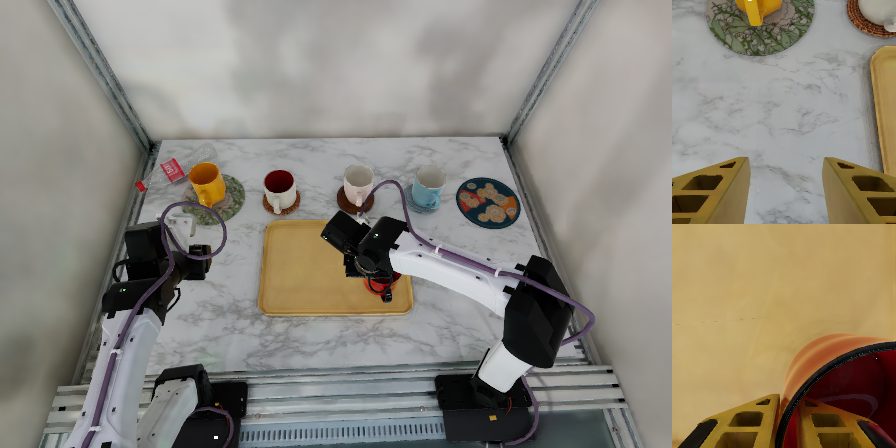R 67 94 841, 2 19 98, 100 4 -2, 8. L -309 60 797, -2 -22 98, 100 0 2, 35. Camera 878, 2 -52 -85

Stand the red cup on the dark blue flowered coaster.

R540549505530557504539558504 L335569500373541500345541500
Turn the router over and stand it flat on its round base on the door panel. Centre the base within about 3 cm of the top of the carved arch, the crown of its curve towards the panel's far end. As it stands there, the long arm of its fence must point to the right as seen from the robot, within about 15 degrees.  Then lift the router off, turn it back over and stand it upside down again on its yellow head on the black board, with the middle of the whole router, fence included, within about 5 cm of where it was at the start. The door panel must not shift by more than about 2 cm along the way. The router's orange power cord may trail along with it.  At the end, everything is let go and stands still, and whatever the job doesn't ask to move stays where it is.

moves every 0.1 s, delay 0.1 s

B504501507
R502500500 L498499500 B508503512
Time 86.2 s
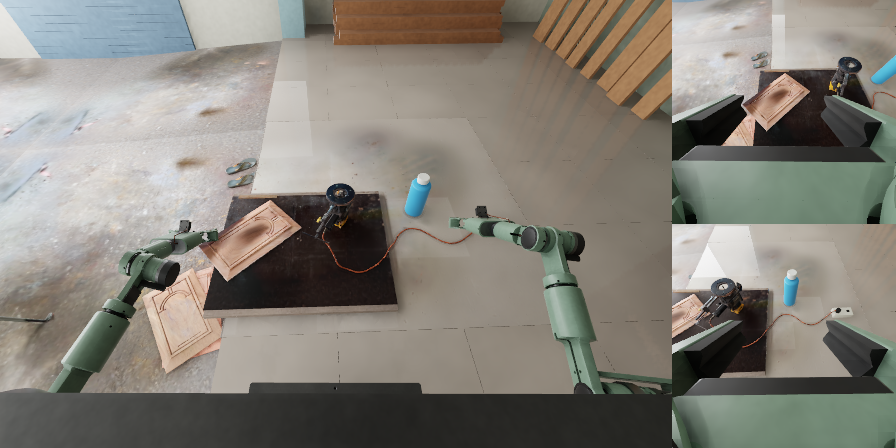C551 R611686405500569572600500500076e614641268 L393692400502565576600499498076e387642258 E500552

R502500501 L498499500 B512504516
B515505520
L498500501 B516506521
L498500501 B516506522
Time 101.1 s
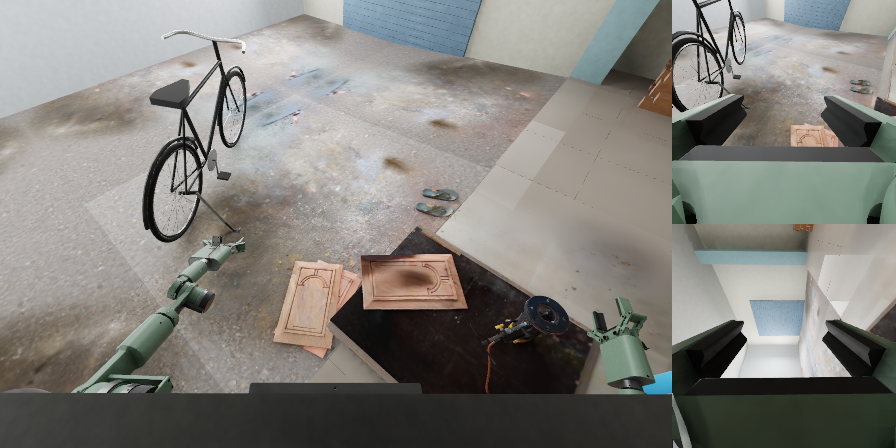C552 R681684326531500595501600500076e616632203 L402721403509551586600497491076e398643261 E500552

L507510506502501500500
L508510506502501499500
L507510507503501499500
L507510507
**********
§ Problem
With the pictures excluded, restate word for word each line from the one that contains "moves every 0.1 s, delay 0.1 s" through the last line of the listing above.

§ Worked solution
moves every 0.1 s, delay 0.1 s

B504501507
R502500500 L498499500 B508503512
Time 86.2 s
C551 R611686405500569572600500500076e614641268 L393692400502565576600499498076e387642258 E500552

R502500501 L498499500 B512504516
B515505520
L498500501 B516506521
L498500501 B516506522
Time 101.1 s
C552 R681684326531500595501600500076e616632203 L402721403509551586600497491076e398643261 E500552

L507510506502501500500
L508510506502501499500
L507510507503501499500
L507510507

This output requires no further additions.